Challenge
The Town of Creemore and the surrounding area were using individual septic systems to handle wastewater and truck-away waste sludge for further treatment. The town’s major industry, the Creemore Brewery, also trucked wastewater for treatment and disposal. The community was concerned about the number of septic tanks, undersized leaching beds, and holding tanks. Wanting to protect the underground aquifer from contamination and add value to local properties, they decided it would be beneficial to build a centralized wastewater treatment plant to handle the combined municipal sewage and industrial wastewater.
The local residents proposed a number of conditions for the new plant. They wanted it to be unobtrusive, affordable to construct and operate, able to accommodate future expansion, and they did not want to negatively impact the surrounding environment. Since the treated effluent was to be discharged to a sensitive cold-water fish habitat, stringent effluent discharge parameters were targeted.
After a thorough review of the options available to the town, it was decided that Veolia’s ZeeWeed* MBR was the best available technology and could produce treated effluent of such high quality that it could be discharged directly into the sensitive Mad River
Solution
In order to blend the new plant with the rural scenery, the exterior of the building was designed to look like a dairy barn. To reduce capital and operational costs for ventilation, one end of the barn structure was opened and a shallow breezeway was created along a side wall to provide natural ventilation.
The treatment process consists of an influent pumping station complete with an automatic fine screening system, ZeeWeed membrane filtration, which includes anoxic and aerobic zones, ultraviolet (UV) disinfection, effluent re-aeration chamber, and outfall to the Mad River.
Result
The Creemore Wastewater plant was commissioned in 2000. The completion of the original ZeeWeed MBR plant enabled the Town to be unobtrusive, affordable, accommodate future expansion, and meet sensitive discharge requirements needed for the surrounding area.
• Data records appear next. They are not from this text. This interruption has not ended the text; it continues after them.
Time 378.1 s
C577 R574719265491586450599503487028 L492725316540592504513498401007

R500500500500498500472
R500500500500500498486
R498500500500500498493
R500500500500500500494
In 2000, membranes in an MBR environment were expected to have a life expectancy of 7-8 years. Far exceeding initial expectations, the original membranes were replaced in 2013. This longevity on the first set of membranes saved significant money for Creemore with the cost of the membranes spread over 13 years vs 7-8 years.
In 2017, Creemore investigated economic advantages and additional technical flexibility and experimented with an alternative technology, installing four cassettes of non-Veolia membranes into one of the two trains.
While the competitor membranes worked well initially, within one year of operation the performance of the competitor membranes began to fail while the original train of 7-year-old ZeeWeed membranes continued to demonstrate superior performance. The competitor membranes were shortly replaced with ZeeWeed Membranes.
Operating again with an entire ZeeWeed membrane contingent, the plant plans to continue exclusively with ZeeWeed membranes as they’ve demonstrated a superior ability to maintain the required design flow and performance during an extended filtration life.